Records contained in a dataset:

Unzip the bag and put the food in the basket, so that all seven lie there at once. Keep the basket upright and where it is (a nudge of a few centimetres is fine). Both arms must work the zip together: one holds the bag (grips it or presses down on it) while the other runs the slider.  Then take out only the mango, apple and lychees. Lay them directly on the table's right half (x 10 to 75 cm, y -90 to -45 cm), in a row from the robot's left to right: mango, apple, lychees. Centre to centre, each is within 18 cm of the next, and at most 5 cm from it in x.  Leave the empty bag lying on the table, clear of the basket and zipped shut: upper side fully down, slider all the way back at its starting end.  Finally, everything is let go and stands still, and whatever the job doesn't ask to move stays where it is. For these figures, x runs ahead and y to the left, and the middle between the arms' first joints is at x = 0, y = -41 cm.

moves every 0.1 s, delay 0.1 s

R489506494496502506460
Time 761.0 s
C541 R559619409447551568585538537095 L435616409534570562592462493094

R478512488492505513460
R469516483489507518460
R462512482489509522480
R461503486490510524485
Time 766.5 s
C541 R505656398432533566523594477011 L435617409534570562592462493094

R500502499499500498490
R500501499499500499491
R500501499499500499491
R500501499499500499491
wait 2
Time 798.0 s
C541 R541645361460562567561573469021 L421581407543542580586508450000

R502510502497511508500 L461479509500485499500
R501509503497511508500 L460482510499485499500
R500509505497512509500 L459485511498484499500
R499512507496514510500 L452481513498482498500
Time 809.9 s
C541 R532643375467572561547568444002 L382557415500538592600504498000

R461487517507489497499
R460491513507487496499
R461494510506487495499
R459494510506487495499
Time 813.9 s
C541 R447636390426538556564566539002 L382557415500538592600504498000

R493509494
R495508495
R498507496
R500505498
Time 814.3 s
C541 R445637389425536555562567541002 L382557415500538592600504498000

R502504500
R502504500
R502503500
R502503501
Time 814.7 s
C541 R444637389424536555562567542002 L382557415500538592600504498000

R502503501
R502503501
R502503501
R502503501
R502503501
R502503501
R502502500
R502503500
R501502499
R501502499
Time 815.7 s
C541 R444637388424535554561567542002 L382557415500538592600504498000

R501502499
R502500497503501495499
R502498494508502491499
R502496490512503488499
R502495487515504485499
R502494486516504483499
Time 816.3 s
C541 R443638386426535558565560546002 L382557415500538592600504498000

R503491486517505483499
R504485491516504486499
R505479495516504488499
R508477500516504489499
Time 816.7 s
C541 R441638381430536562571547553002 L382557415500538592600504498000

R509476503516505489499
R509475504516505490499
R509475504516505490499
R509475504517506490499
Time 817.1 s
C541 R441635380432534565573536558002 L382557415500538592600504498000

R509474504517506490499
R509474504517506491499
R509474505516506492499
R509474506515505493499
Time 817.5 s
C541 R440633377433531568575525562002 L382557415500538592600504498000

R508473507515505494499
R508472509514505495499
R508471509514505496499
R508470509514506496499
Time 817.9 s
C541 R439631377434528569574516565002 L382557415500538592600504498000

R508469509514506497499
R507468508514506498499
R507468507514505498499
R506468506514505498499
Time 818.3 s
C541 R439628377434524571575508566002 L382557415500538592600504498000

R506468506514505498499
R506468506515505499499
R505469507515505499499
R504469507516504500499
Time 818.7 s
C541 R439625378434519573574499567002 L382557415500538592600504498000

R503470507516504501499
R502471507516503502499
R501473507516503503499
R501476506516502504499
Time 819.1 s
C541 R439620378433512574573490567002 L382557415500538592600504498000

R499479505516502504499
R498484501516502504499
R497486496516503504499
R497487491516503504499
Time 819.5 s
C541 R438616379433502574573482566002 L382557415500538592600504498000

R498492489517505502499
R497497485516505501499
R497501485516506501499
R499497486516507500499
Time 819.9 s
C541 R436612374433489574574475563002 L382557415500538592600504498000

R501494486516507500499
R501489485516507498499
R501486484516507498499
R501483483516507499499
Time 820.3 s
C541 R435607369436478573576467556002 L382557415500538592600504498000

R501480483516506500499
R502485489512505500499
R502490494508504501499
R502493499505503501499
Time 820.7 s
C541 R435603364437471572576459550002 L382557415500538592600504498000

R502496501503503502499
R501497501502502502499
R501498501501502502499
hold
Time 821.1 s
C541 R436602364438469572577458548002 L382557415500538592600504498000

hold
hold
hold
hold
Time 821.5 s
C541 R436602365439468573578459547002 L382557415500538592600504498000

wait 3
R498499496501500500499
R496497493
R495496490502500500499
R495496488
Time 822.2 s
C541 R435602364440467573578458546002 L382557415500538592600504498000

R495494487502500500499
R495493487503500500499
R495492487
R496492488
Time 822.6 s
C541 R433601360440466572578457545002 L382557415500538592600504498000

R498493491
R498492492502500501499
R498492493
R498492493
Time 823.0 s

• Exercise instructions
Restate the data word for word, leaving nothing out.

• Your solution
Unzip the bag and put the food in the basket, so that all seven lie there at once. Keep the basket upright and where it is (a nudge of a few centimetres is fine). Both arms must work the zip together: one holds the bag (grips it or presses down on it) while the other runs the slider.  Then take out only the mango, apple and lychees. Lay them directly on the table's right half (x 10 to 75 cm, y -90 to -45 cm), in a row from the robot's left to right: mango, apple, lychees. Centre to centre, each is within 18 cm of the next, and at most 5 cm from it in x.  Leave the empty bag lying on the table, clear of the basket and zipped shut: upper side fully down, slider all the way back at its starting end.  Finally, everything is let go and stands still, and whatever the job doesn't ask to move stays where it is. For these figures, x runs ahead and y to the left, and the middle between the arms' first joints is at x = 0, y = -41 cm.

moves every 0.1 s, delay 0.1 s

R489506494496502506460
Time 761.0 s
C541 R559619409447551568585538537095 L435616409534570562592462493094

R478512488492505513460
R469516483489507518460
R462512482489509522480
R461503486490510524485
Time 766.5 s
C541 R505656398432533566523594477011 L435617409534570562592462493094

R500502499499500498490
R500501499499500499491
R500501499499500499491
R500501499499500499491
wait 2
Time 798.0 s
C541 R541645361460562567561573469021 L421581407543542580586508450000

R502510502497511508500 L461479509500485499500
R501509503497511508500 L460482510499485499500
R500509505497512509500 L459485511498484499500
R499512507496514510500 L452481513498482498500
Time 809.9 s
C541 R532643375467572561547568444002 L382557415500538592600504498000

R461487517507489497499
R460491513507487496499
R461494510506487495499
R459494510506487495499
Time 813.9 s
C541 R447636390426538556564566539002 L382557415500538592600504498000

R493509494
R495508495
R498507496
R500505498
Time 814.3 s
C541 R445637389425536555562567541002 L382557415500538592600504498000

R502504500
R502504500
R502503500
R502503501
Time 814.7 s
C541 R444637389424536555562567542002 L382557415500538592600504498000

R502503501
R502503501
R502503501
R502503501
R502503501
R502503501
R502502500
R502503500
R501502499
R501502499
Time 815.7 s
C541 R444637388424535554561567542002 L382557415500538592600504498000

R501502499
R502500497503501495499
R502498494508502491499
R502496490512503488499
R502495487515504485499
R502494486516504483499
Time 816.3 s
C541 R443638386426535558565560546002 L382557415500538592600504498000

R503491486517505483499
R504485491516504486499
R505479495516504488499
R508477500516504489499
Time 816.7 s
C541 R441638381430536562571547553002 L382557415500538592600504498000

R509476503516505489499
R509475504516505490499
R509475504516505490499
R509475504517506490499
Time 817.1 s
C541 R441635380432534565573536558002 L382557415500538592600504498000

R509474504517506490499
R509474504517506491499
R509474505516506492499
R509474506515505493499
Time 817.5 s
C541 R440633377433531568575525562002 L382557415500538592600504498000

R508473507515505494499
R508472509514505495499
R508471509514505496499
R508470509514506496499
Time 817.9 s
C541 R439631377434528569574516565002 L382557415500538592600504498000

R508469509514506497499
R507468508514506498499
R507468507514505498499
R506468506514505498499
Time 818.3 s
C541 R439628377434524571575508566002 L382557415500538592600504498000

R506468506514505498499
R506468506515505499499
R505469507515505499499
R504469507516504500499
Time 818.7 s
C541 R439625378434519573574499567002 L382557415500538592600504498000

R503470507516504501499
R502471507516503502499
R501473507516503503499
R501476506516502504499
Time 819.1 s
C541 R439620378433512574573490567002 L382557415500538592600504498000

R499479505516502504499
R498484501516502504499
R497486496516503504499
R497487491516503504499
Time 819.5 s
C541 R438616379433502574573482566002 L382557415500538592600504498000

R498492489517505502499
R497497485516505501499
R497501485516506501499
R499497486516507500499
Time 819.9 s
C541 R436612374433489574574475563002 L382557415500538592600504498000

R501494486516507500499
R501489485516507498499
R501486484516507498499
R501483483516507499499
Time 820.3 s
C541 R435607369436478573576467556002 L382557415500538592600504498000

R501480483516506500499
R502485489512505500499
R502490494508504501499
R502493499505503501499
Time 820.7 s
C541 R435603364437471572576459550002 L382557415500538592600504498000

R502496501503503502499
R501497501502502502499
R501498501501502502499
hold
Time 821.1 s
C541 R436602364438469572577458548002 L382557415500538592600504498000

hold
hold
hold
hold
Time 821.5 s
C541 R436602365439468573578459547002 L382557415500538592600504498000

wait 3
R498499496501500500499
R496497493
R495496490502500500499
R495496488
Time 822.2 s
C541 R435602364440467573578458546002 L382557415500538592600504498000

R495494487502500500499
R495493487503500500499
R495492487
R496492488
Time 822.6 s
C541 R433601360440466572578457545002 L382557415500538592600504498000

R498493491
R498492492502500501499
R498492493
R498492493
Time 823.0 s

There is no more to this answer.